Mikhail Andreev, Avi Klausner, Trishita Tiwari et al.

We evaluate the power of simple networks side-channels to violate user privacy on Android devices. Specifically, we show that, using blackbox network metadata alone (i.e., traffic statistics such as transmission time and size of packets) it is possible to infer several elements of a user's location and also identify their web browsing history (i.e, which sites they visited). We do this with relatively simple learning and classification methods and basic network statistics. For most Android phones currently on the market, such process-level traffic statistics are available for any running process, without any permissions control and at fine-grained details, although, as we demonstrate, even device-level statistics are sufficient for some of our attacks. In effect, it may be possible for any application running on these phones to identify privacy-revealing elements of a user's location, for example, correlating travel with places of worship, point-of-care medical establishments, or political activity.

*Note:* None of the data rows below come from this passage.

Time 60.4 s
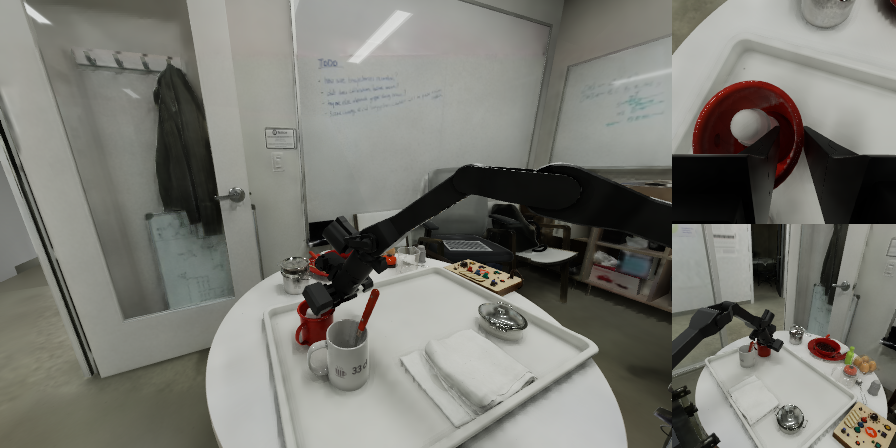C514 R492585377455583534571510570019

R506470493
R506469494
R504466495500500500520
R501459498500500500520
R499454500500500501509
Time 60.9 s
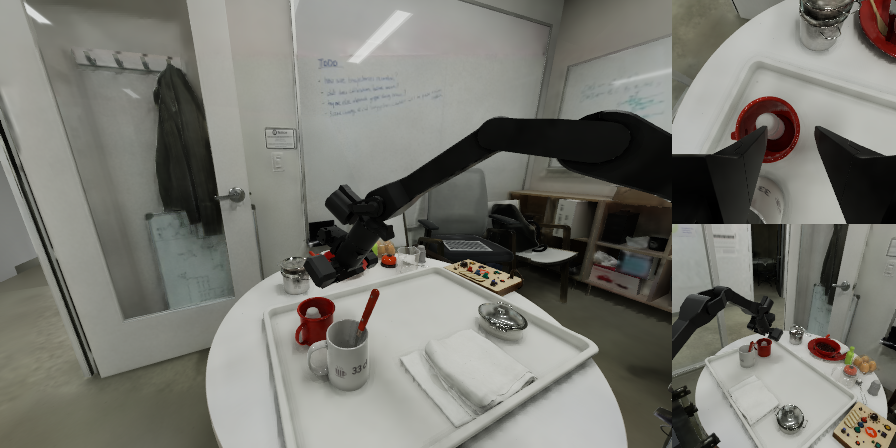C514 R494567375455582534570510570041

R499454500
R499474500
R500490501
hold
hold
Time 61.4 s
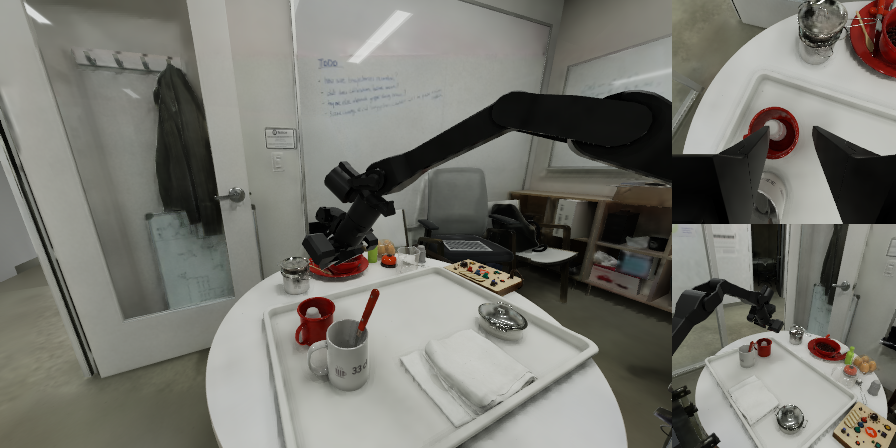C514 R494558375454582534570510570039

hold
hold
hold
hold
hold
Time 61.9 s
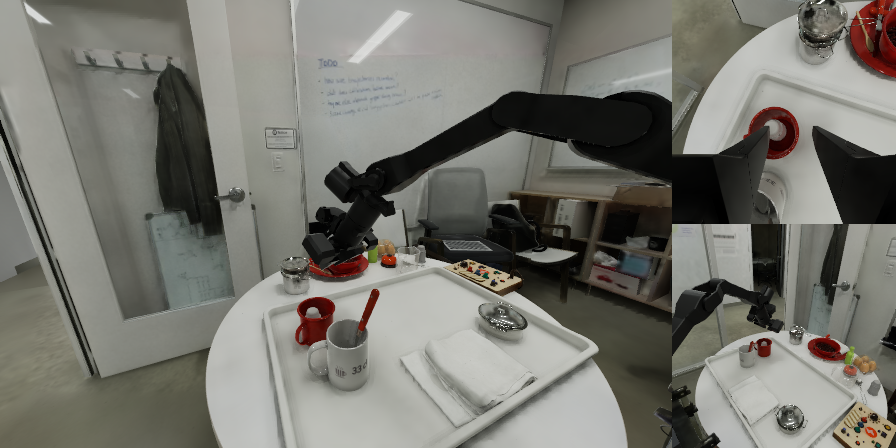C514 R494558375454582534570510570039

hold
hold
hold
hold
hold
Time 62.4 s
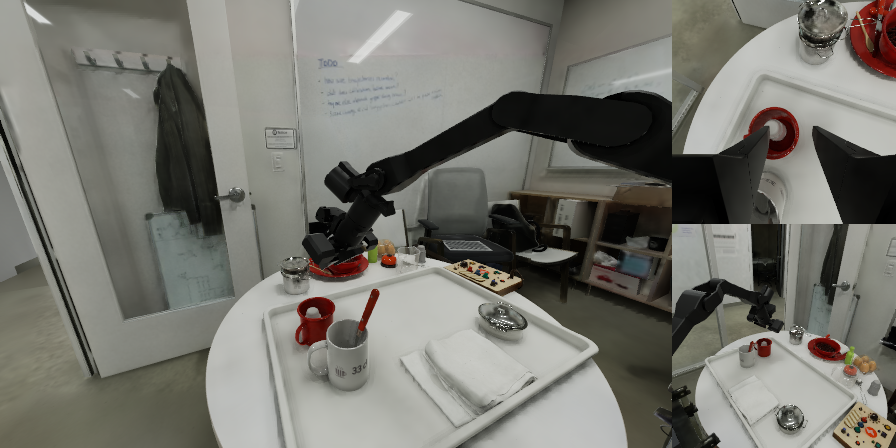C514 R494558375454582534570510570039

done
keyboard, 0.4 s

Nabeel Younis, Muhammad Anas Imtiaz, David Starobinski et al.

Efficient and reliable block propagation on the Bitcoin network is vital for ensuring the scalability of this peer-to-peer network. To this end, several schemes have been proposed over the last few years to speed up the block propagation, most notably the compact block protocol (BIP 152). Despite this, we show experimental evidence that nodes that have recently joined the network may need about ten days until this protocol becomes 90% effective. This problem is endemic for nodes that do not have persistent network connectivity. We propose to mitigate this ineffectiveness by maintaining mempool synchronization among Bitcoin nodes. For this purpose, we design and implement into Bitcoin a new prioritized data synchronization protocol, called FalafelSync. Our experiments show that FalafelSync helps intermittently connected nodes to maintain better consistency with more stable nodes, thereby showing promise for improving block propagation in the broader network. In the process, we have also developed an effective logging mechanism for bitcoin nodes we release for public use.

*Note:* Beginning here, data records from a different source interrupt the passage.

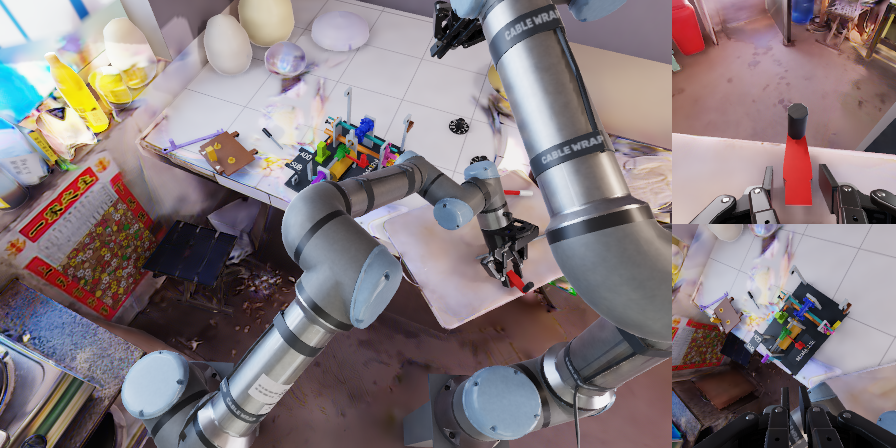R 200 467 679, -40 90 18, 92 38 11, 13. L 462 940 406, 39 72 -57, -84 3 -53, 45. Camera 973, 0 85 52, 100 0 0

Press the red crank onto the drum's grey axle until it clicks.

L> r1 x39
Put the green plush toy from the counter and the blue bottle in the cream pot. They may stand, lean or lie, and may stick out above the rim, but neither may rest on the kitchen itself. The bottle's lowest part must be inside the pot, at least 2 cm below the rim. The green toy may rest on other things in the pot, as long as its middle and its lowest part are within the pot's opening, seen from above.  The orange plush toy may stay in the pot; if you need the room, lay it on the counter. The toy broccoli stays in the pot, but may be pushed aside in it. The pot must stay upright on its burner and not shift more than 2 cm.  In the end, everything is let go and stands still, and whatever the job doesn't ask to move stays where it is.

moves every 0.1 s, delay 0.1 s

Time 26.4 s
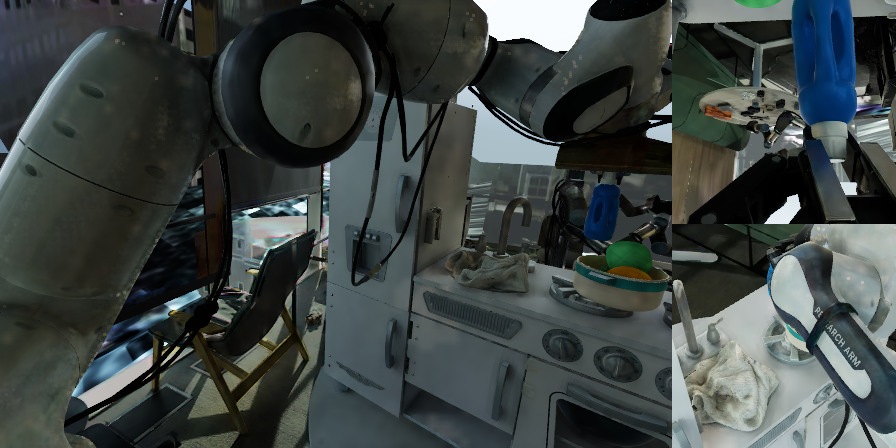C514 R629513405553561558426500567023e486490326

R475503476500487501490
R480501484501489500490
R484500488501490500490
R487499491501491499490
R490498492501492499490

Yossi Gilad, Amir Herzberg, Ari Trachtenberg

As mobile phones have evolved into `smartphones', with complex operating systems running third- party software, they have become increasingly vulnerable to malicious applications (malware). We introduce a new design for mitigating malware attacks against smartphone users, based on a small trusted computing base module, denoted uTCB. The uTCB manages sensitive data and sensors, and provides core services to applications, independently of the operating system. The user invokes uTCB using a simple secure attention key, which is pressed in order to validate physical possession of the device and authorize a sensitive action; this protects private information even if the device is infected with malware. We present a proof-of-concept implementation of uTCB based on ARM's TrustZone, a secure execution environment increasingly found in smartphones, and evaluate our implementation using simulations.